In de aanvullende informatie van 27 juni 2023 is vermeld dat de in eerste aanleg door de overgeleverde persoon aangewezen en gemachtigde raadsman namens de overgeleverde persoon hoger beroep heeft ingesteld en de overgeleverde persoon heeft vertegenwoordigd tijdens het proces in hoger beroep. De bovengenoemde omstandigheden maken naar het oordeel van de rechtbank dat het toestaan van het verzoek geen schending van de verdedigingsrechten van de overgeleverde persoon oplevert. Hij was samen met zijn gekozen en gemachtigd raadsman aanwezig bij de zitting in eerste aanleg en was er dus van op de hoogte dat er een strafproces tegen hem liep. Nu zijn gekozen en gemachtigd raadsman namens hem hoger beroep heeft ingesteld, gaat de rechtbank ervan uit dat de overgeleverde persoon ook hiervan op de hoogte was. Naar het oordeel van de rechtbank lag het op de weg van de overgeleverde persoon om alert te blijven en te informeren naar het verdere verloop van de strafprocedure tegen hem, al dan niet bij zijn raadsman. De rechtbank ziet het op zijn minst genomen als een kennelijk gebrek aan zorgvuldigheid aan de kant van de opgeëiste persoon dat hij dit niet heeft gedaan. [3] Van schending van zijn verdedigingsrechten is derhalve geen sprake.
De conclusie is dat het verzoek feiten betreft ten aanzien waarvan krachtens de OLW overlevering had kunnen worden toegestaan.
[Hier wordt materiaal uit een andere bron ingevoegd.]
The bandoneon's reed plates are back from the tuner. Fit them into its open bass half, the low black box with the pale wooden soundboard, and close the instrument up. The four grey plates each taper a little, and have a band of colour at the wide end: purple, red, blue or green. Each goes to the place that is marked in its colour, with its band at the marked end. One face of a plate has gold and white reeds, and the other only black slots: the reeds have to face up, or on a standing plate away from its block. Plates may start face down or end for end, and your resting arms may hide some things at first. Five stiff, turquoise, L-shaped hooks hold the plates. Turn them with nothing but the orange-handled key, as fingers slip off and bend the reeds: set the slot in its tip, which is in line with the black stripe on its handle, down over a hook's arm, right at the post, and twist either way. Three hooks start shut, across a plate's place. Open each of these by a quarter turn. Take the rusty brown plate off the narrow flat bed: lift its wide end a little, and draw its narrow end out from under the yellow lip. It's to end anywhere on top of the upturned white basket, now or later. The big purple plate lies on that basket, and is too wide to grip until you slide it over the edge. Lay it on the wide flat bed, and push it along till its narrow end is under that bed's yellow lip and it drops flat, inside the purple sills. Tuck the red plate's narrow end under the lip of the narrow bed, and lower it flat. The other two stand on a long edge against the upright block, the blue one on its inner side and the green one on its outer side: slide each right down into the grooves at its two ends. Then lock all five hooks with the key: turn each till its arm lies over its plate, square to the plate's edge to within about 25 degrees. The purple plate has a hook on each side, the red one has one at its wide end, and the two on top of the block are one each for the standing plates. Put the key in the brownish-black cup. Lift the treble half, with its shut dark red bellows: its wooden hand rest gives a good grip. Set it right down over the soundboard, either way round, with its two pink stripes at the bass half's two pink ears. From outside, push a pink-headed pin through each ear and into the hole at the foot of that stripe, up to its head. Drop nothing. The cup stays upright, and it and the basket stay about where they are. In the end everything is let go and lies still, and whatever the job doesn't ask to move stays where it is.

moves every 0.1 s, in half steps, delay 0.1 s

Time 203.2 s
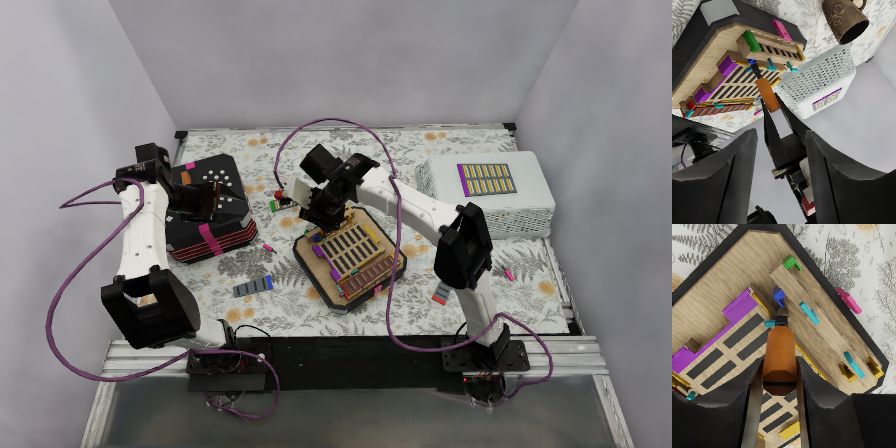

De rechtbank zal het verzoek toewijzen.

2.Beslissing

De rechtbank:
verleent op grond van artikel 14, eerste lid, aanhef en onder f, en derde lid, OLW toestemming voor tenuitvoerlegging van de straf van
[overgeleverde persoon]voor de feiten zoals vermeld in het verzoek.
Deze beslissing is genomen op 19 juli 2023 door
mr. M.E.M. James-Pater, voorzitter,
mrs. B.M. Vroom-Cramer en L. Sanders, rechters,
in tegenwoordigheid van mr. H.L. van Loon, griffier,

Voetnoten

1.HvJ EU 26 oktober 2021, C-428/21 PPU en C-429/21 PPU, ECLI:EU:C:2021:876, punt 63.
3.Vgl. rechtbank Amsterdam 25 augustus 2022, ECLI:RBAMS:2022:7015.